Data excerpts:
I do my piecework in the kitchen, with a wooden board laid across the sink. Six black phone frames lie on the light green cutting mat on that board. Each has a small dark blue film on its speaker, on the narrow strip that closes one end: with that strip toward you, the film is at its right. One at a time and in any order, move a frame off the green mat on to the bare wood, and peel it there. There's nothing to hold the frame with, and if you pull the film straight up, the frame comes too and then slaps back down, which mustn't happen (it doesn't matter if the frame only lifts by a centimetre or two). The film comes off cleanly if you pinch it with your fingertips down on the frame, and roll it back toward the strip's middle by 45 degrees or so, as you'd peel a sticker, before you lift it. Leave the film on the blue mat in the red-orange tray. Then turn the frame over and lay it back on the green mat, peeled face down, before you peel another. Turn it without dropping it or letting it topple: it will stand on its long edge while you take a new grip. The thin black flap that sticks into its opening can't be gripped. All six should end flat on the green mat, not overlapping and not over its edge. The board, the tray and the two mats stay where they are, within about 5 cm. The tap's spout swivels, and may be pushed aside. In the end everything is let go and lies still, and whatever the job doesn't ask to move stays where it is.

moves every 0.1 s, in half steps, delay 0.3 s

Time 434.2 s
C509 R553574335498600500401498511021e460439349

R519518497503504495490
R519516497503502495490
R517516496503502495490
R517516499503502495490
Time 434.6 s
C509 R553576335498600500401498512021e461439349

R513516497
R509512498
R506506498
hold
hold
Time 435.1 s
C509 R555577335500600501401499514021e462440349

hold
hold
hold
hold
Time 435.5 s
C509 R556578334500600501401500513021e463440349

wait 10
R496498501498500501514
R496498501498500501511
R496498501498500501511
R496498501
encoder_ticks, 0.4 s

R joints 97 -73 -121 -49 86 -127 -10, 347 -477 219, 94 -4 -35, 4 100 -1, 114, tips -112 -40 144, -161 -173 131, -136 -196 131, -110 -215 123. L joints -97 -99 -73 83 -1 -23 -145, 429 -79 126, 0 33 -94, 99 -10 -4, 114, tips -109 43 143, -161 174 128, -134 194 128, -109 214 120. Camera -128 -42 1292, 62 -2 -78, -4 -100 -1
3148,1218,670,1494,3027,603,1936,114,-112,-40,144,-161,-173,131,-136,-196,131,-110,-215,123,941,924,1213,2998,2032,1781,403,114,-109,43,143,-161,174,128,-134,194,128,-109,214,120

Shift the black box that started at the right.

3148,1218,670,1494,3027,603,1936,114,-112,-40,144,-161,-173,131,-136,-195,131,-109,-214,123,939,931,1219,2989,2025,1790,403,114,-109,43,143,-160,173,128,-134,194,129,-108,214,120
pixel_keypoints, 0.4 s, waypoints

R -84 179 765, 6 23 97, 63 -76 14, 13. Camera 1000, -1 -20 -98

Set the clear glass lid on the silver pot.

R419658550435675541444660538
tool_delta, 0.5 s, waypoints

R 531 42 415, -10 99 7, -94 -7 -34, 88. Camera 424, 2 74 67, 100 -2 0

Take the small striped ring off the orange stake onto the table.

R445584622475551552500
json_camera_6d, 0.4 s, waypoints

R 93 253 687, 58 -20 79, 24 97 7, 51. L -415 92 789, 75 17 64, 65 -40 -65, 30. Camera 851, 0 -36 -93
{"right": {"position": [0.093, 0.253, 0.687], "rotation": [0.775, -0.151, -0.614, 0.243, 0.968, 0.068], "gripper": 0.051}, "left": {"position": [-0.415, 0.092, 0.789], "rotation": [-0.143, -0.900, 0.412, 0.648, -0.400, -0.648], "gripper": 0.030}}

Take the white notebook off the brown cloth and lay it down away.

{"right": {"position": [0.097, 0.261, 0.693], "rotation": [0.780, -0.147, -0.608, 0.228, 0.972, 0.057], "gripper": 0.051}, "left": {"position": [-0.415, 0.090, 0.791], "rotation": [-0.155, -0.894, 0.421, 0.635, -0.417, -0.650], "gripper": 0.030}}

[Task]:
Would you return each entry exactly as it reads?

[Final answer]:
I do my piecework in the kitchen, with a wooden board laid across the sink. Six black phone frames lie on the light green cutting mat on that board. Each has a small dark blue film on its speaker, on the narrow strip that closes one end: with that strip toward you, the film is at its right. One at a time and in any order, move a frame off the green mat on to the bare wood, and peel it there. There's nothing to hold the frame with, and if you pull the film straight up, the frame comes too and then slaps back down, which mustn't happen (it doesn't matter if the frame only lifts by a centimetre or two). The film comes off cleanly if you pinch it with your fingertips down on the frame, and roll it back toward the strip's middle by 45 degrees or so, as you'd peel a sticker, before you lift it. Leave the film on the blue mat in the red-orange tray. Then turn the frame over and lay it back on the green mat, peeled face down, before you peel another. Turn it without dropping it or letting it topple: it will stand on its long edge while you take a new grip. The thin black flap that sticks into its opening can't be gripped. All six should end flat on the green mat, not overlapping and not over its edge. The board, the tray and the two mats stay where they are, within about 5 cm. The tap's spout swivels, and may be pushed aside. In the end everything is let go and lies still, and whatever the job doesn't ask to move stays where it is.

moves every 0.1 s, in half steps, delay 0.3 s

Time 434.2 s
C509 R553574335498600500401498511021e460439349

R519518497503504495490
R519516497503502495490
R517516496503502495490
R517516499503502495490
Time 434.6 s
C509 R553576335498600500401498512021e461439349

R513516497
R509512498
R506506498
hold
hold
Time 435.1 s
C509 R555577335500600501401499514021e462440349

hold
hold
hold
hold
Time 435.5 s
C509 R556578334500600501401500513021e463440349

wait 10
R496498501498500501514
R496498501498500501511
R496498501498500501511
R496498501
encoder_ticks, 0.4 s

R joints 97 -73 -121 -49 86 -127 -10, 347 -477 219, 94 -4 -35, 4 100 -1, 114, tips -112 -40 144, -161 -173 131, -136 -196 131, -110 -215 123. L joints -97 -99 -73 83 -1 -23 -145, 429 -79 126, 0 33 -94, 99 -10 -4, 114, tips -109 43 143, -161 174 128, -134 194 128, -109 214 120. Camera -128 -42 1292, 62 -2 -78, -4 -100 -1
3148,1218,670,1494,3027,603,1936,114,-112,-40,144,-161,-173,131,-136,-196,131,-110,-215,123,941,924,1213,2998,2032,1781,403,114,-109,43,143,-161,174,128,-134,194,128,-109,214,120

Shift the black box that started at the right.

3148,1218,670,1494,3027,603,1936,114,-112,-40,144,-161,-173,131,-136,-195,131,-109,-214,123,939,931,1219,2989,2025,1790,403,114,-109,43,143,-160,173,128,-134,194,129,-108,214,120
pixel_keypoints, 0.4 s, waypoints

R -84 179 765, 6 23 97, 63 -76 14, 13. Camera 1000, -1 -20 -98

Set the clear glass lid on the silver pot.

R419658550435675541444660538
tool_delta, 0.5 s, waypoints

R 531 42 415, -10 99 7, -94 -7 -34, 88. Camera 424, 2 74 67, 100 -2 0

Take the small striped ring off the orange stake onto the table.

R445584622475551552500
json_camera_6d, 0.4 s, waypoints

R 93 253 687, 58 -20 79, 24 97 7, 51. L -415 92 789, 75 17 64, 65 -40 -65, 30. Camera 851, 0 -36 -93
{"right": {"position": [0.093, 0.253, 0.687], "rotation": [0.775, -0.151, -0.614, 0.243, 0.968, 0.068], "gripper": 0.051}, "left": {"position": [-0.415, 0.092, 0.789], "rotation": [-0.143, -0.900, 0.412, 0.648, -0.400, -0.648], "gripper": 0.030}}

Take the white notebook off the brown cloth and lay it down away.

{"right": {"position": [0.097, 0.261, 0.693], "rotation": [0.780, -0.147, -0.608, 0.228, 0.972, 0.057], "gripper": 0.051}, "left": {"position": [-0.415, 0.090, 0.791], "rotation": [-0.155, -0.894, 0.421, 0.635, -0.417, -0.650], "gripper": 0.030}}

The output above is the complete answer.